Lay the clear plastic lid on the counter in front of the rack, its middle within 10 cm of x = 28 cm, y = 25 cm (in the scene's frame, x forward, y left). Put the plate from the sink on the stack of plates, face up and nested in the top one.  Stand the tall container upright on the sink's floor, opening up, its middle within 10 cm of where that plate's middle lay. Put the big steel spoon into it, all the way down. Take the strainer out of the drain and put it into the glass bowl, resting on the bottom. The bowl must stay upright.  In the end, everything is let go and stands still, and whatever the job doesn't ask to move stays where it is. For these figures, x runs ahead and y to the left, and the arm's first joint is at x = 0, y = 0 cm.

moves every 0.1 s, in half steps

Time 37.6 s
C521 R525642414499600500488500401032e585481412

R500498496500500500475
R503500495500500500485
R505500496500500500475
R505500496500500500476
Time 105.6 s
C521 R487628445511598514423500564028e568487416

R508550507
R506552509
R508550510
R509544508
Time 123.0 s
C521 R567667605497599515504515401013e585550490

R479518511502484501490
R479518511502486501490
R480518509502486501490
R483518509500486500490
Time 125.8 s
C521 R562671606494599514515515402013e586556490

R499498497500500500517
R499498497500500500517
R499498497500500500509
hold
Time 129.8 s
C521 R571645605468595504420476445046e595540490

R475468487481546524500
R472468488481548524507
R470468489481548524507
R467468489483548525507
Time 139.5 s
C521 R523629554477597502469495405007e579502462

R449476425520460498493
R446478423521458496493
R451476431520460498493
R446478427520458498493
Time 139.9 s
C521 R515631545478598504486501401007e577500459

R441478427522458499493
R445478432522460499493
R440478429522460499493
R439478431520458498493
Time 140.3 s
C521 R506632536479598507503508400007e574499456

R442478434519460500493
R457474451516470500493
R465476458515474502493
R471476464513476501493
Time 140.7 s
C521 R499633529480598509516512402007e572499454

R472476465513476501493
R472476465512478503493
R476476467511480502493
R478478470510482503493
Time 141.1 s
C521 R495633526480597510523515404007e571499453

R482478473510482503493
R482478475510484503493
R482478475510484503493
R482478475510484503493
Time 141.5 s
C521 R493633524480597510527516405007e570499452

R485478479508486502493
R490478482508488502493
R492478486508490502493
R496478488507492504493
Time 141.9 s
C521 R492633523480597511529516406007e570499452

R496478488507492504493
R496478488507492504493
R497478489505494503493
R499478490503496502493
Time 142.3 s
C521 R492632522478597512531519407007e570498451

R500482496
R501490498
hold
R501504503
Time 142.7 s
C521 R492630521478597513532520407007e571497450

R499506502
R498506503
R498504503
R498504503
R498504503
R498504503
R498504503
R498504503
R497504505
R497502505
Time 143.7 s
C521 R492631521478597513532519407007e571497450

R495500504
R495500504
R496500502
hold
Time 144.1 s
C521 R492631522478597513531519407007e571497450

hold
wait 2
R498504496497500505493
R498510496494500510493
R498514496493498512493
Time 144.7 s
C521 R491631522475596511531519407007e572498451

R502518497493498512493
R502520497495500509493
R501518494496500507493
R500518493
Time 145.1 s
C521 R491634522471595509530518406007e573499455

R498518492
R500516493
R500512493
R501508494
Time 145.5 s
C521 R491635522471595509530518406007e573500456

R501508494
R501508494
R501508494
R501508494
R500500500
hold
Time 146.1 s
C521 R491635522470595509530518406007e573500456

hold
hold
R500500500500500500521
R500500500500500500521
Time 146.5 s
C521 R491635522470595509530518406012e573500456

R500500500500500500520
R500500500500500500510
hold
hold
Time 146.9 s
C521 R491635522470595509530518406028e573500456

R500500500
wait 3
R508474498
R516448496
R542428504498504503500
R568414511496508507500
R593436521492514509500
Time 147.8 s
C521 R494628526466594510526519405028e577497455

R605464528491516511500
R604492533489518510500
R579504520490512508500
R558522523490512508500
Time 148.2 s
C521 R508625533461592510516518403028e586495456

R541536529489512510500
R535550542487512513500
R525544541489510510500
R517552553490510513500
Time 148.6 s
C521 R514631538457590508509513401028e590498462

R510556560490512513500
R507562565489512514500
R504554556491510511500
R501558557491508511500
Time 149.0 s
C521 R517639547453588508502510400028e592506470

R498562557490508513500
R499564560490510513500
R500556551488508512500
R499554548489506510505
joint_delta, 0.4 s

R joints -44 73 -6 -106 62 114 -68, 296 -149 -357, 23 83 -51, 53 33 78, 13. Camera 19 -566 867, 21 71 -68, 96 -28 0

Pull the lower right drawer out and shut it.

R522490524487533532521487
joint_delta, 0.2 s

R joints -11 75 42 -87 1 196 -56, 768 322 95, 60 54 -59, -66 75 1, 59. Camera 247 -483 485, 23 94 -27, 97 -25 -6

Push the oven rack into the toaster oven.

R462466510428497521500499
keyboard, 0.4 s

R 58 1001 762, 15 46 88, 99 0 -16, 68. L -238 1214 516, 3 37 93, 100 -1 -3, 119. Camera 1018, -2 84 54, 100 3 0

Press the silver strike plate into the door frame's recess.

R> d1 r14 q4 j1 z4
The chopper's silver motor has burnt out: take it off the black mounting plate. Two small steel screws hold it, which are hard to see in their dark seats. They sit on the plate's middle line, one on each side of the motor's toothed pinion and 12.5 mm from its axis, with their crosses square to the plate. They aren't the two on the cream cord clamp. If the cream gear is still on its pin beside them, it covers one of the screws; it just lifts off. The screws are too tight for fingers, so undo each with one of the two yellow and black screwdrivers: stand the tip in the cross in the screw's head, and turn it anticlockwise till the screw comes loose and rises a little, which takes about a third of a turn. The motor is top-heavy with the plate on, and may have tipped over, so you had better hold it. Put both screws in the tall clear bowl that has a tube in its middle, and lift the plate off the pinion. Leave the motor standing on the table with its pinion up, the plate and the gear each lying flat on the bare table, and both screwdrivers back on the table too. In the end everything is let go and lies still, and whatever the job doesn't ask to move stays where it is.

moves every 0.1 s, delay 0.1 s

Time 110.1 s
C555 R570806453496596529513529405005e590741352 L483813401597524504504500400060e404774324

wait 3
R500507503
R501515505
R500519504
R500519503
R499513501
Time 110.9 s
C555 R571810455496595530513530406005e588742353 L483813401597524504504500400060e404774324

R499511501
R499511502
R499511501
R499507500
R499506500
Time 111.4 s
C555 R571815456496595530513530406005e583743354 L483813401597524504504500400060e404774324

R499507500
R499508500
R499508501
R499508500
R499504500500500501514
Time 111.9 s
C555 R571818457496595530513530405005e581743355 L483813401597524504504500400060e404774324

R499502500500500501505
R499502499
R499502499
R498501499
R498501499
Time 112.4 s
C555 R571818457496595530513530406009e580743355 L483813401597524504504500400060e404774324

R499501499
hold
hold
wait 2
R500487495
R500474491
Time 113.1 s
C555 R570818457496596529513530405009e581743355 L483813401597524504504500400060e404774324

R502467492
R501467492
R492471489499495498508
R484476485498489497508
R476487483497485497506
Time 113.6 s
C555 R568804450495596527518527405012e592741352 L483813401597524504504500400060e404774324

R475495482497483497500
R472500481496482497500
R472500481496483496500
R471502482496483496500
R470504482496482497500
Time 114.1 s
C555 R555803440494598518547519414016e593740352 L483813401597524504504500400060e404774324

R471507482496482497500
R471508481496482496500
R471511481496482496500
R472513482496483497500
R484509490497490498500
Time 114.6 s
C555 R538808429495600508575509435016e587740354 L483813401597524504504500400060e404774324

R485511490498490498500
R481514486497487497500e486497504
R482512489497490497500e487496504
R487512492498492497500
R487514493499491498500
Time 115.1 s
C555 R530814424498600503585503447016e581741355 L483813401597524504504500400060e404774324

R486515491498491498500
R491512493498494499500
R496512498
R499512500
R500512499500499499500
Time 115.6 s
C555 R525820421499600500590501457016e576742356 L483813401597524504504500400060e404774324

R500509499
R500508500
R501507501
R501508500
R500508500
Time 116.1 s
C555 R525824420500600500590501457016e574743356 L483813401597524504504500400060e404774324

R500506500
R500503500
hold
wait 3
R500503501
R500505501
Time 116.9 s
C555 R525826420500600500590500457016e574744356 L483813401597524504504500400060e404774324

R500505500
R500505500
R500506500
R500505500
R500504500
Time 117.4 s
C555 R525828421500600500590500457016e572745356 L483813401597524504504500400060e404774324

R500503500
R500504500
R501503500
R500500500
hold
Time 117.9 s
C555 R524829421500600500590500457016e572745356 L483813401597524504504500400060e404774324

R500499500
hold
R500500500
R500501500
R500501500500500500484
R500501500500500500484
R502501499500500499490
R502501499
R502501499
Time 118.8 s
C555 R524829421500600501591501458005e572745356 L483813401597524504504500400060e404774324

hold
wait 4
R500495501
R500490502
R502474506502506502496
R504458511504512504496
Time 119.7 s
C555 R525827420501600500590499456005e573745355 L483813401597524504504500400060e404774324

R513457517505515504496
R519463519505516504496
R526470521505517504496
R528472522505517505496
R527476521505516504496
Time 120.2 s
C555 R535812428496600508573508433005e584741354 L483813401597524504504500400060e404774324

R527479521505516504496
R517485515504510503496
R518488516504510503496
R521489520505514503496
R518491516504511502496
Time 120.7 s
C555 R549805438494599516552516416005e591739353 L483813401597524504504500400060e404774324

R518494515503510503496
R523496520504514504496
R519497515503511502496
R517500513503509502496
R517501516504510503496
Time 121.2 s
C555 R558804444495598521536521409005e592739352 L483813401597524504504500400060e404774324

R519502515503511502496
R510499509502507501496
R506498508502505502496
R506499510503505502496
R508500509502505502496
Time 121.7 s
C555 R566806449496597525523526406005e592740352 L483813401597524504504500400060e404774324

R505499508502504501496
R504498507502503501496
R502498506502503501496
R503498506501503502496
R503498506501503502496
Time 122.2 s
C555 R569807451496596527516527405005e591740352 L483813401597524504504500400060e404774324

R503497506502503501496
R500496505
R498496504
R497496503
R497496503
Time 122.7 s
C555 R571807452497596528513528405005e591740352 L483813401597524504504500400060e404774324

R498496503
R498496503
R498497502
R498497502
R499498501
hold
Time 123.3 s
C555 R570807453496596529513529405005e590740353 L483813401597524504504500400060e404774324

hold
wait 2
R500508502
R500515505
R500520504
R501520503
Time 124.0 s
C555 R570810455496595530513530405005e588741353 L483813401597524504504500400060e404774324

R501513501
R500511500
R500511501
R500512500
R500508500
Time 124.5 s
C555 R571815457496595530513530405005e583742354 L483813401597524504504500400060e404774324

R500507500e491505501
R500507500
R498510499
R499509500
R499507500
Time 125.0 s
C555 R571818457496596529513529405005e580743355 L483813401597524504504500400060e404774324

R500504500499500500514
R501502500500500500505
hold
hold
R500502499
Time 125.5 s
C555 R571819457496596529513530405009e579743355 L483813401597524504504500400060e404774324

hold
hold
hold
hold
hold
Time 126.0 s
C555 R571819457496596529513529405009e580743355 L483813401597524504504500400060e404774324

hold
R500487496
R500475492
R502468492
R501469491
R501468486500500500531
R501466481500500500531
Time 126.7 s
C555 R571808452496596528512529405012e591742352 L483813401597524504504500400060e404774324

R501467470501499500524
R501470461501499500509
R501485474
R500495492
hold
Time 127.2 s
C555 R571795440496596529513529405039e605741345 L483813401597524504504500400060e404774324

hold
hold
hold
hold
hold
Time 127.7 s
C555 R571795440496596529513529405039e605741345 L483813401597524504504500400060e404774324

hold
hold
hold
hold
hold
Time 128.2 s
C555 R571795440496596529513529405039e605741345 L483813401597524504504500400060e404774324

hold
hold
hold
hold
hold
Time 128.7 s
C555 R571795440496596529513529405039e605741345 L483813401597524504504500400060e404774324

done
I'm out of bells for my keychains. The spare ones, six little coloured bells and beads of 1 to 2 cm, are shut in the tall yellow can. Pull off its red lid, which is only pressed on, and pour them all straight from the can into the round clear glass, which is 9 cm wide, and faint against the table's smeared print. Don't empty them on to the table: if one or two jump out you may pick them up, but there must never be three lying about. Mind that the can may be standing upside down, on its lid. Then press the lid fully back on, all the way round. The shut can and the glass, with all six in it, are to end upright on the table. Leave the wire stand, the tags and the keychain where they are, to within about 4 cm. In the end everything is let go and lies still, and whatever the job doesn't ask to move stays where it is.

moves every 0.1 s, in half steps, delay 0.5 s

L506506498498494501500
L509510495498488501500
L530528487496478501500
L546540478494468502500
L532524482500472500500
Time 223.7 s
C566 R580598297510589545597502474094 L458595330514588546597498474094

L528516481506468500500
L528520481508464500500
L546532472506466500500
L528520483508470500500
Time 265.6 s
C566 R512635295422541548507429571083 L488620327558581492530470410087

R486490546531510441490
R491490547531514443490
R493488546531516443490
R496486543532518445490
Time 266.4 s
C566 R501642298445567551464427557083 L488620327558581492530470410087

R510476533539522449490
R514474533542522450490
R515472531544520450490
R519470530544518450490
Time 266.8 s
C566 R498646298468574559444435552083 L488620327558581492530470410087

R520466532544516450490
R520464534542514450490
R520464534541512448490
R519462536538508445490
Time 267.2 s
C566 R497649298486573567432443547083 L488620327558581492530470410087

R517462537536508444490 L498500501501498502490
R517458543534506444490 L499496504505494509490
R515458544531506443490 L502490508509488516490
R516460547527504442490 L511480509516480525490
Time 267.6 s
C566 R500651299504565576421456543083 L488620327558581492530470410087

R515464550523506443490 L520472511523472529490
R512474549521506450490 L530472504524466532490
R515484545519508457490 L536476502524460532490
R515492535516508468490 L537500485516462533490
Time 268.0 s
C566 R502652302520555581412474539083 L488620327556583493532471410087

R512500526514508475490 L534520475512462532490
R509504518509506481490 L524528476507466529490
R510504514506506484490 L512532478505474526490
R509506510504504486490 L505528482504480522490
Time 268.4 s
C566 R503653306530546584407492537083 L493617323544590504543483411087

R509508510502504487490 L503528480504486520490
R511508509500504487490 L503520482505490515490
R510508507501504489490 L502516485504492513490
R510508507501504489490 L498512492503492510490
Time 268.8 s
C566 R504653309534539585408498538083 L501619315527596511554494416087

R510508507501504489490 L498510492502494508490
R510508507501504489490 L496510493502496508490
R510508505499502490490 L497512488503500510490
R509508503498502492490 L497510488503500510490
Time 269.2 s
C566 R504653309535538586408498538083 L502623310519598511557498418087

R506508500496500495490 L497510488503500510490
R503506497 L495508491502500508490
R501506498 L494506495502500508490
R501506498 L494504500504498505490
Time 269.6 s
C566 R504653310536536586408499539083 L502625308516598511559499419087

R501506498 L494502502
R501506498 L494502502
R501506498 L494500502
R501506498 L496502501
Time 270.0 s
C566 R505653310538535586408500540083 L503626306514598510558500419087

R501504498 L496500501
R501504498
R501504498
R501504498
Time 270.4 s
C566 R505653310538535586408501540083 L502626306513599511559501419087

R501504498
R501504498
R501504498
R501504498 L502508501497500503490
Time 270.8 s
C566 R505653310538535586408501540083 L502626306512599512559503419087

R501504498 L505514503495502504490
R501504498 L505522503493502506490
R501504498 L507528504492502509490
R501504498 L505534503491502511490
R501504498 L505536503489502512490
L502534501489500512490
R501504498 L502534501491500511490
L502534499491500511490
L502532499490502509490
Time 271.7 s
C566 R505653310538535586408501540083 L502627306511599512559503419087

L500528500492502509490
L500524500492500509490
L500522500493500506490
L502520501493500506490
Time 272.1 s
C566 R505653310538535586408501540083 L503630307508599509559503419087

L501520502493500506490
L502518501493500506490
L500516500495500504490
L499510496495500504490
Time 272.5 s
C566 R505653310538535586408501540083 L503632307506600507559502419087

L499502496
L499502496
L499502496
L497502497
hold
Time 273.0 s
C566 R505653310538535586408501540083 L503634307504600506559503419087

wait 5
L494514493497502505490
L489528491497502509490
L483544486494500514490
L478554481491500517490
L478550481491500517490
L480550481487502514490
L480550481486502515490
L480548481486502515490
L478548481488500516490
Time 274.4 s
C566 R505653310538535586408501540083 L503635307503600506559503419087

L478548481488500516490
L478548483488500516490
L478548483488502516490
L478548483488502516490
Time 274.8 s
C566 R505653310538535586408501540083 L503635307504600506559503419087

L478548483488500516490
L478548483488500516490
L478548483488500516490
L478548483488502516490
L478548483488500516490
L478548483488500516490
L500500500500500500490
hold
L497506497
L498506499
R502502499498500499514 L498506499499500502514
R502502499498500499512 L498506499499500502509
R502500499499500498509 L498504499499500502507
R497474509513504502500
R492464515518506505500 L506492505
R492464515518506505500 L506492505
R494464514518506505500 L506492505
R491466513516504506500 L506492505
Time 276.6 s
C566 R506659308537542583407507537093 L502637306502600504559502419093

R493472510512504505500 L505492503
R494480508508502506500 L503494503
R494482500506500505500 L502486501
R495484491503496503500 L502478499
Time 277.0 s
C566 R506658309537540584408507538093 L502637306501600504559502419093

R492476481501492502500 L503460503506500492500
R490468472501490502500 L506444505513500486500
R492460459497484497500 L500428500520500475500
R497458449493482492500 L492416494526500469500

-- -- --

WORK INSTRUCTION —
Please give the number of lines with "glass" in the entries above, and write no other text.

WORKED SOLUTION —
2